I was fortunate to find a house near trails I grew up using in Yakima. The hills right down the street from my house are interlaced with trails built by friends and anonymous strangers. Right now, the serpentine single track trails are partly covered with soft green grass and surrounded by dazzling fields of white, violet, and bright yellow wildflowers. The volcanic rock that lines the trails is covered in beautiful abstract formations of bright orange and yellow lichen. The trail winds through a patch of old forgotten flowering fruit trees, and towering sage brush that reminds me why Lewis and Clark referred to it in their journal as “Southern wood.” There are black-billed magpies gliding from bush to bush, quizzically watching me pass by. As I write this, robins, doves, quail, and bright yellow meadowlarks fill the air with the music of birdsong.
It sounds like springtime rejuvenation.
These trails wind through unprotected vacant land and connect up to the very top of the upland of the Cowiche Canyon trail system. This trail system connects with the Rocky Top trail system which then connects with the Snow Mountain Ranch trail system around Cowiche Mountain, where the former Supreme Court justice William O. Douglas used to head towards the mountains on his journeys from his childhood home in downtown Yakima.

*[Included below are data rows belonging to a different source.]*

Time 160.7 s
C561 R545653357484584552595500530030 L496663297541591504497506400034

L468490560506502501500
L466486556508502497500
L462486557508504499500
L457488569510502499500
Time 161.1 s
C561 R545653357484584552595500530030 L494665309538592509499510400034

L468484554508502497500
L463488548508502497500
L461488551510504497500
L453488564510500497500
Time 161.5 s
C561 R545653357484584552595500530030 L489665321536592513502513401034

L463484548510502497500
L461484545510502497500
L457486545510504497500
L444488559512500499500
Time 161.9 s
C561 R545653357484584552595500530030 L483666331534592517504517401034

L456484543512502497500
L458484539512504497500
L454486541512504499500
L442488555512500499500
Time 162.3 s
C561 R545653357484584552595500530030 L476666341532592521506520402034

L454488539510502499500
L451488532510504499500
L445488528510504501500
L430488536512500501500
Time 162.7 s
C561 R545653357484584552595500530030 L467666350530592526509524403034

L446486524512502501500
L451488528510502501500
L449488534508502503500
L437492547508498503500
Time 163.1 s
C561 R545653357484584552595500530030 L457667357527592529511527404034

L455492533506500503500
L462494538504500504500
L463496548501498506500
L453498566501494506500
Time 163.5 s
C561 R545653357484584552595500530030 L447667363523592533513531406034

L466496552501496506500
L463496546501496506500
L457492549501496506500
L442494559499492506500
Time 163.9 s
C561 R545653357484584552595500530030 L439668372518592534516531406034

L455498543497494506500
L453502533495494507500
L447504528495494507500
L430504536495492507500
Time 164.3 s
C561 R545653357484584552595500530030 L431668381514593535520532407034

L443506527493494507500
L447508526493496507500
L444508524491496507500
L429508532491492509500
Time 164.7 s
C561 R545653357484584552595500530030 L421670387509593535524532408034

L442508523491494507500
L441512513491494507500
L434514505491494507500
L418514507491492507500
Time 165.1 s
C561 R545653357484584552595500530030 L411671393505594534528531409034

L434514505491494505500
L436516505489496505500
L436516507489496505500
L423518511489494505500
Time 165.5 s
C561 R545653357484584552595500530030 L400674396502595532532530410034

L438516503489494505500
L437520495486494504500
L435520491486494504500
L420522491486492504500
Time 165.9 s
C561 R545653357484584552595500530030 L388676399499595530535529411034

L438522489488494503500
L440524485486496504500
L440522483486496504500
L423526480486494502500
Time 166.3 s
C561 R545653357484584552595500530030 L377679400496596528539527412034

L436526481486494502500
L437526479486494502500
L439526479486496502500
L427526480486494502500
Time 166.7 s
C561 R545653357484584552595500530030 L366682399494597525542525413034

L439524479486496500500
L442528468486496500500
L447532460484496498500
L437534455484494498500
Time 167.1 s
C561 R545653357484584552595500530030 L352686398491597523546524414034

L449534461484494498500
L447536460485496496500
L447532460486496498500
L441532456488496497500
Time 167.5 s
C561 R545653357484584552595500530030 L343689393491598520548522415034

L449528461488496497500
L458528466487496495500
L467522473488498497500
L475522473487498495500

I feel so grateful to live in a place where I have literally hundreds of miles of trails right outside of my back door. Being able to easily escape into the delicate beauty of the desert hills of Yakima has allowed me to clear my mind and feel mentally healthier. When I run on the desert trails of Yakima I am often reminded of this quote from William O. Douglas:
"I do not envy those whose introduction to nature was lush meadows, lakes, and swamps where life abounds. The desert hills of Yakima had a poverty that sharpened perception. Even a minute violet quickens the heart when one has walked far or climbed high to find it. Where nature is more bountiful, even the tender bitterroot might go unnoticed. Yet when a lone plant is seen in bloom on scabland between batches of bunch grass and sage, it can transform the spot as completely as only a whole bank of flowers could do in a more lush environment. It is the old relationship between scarcity and value, one of the lessons which the foothills of Yakima taught me."
The time commitment of medical school has made my nature experiences fleeting and brief. As they have become more scarce, they have become more valuable and intense. Even spending 45-minutes trail running allows me to enter a healthy mental state of being in the moment and simply observing the beauty all around me.
As I start the trail climb towards the conservancy, I often grab a piece of sage and let the pungent, yet delicate, scent flood my lungs. The smell of sage and moist volcanic soil wafts on the warm, friendly Chinook wind blowing from the West, blowing my cares away with the same ease it melts the mountain snow every spring, and reminding me why I’m grateful to go to school here in the Yakima Valley.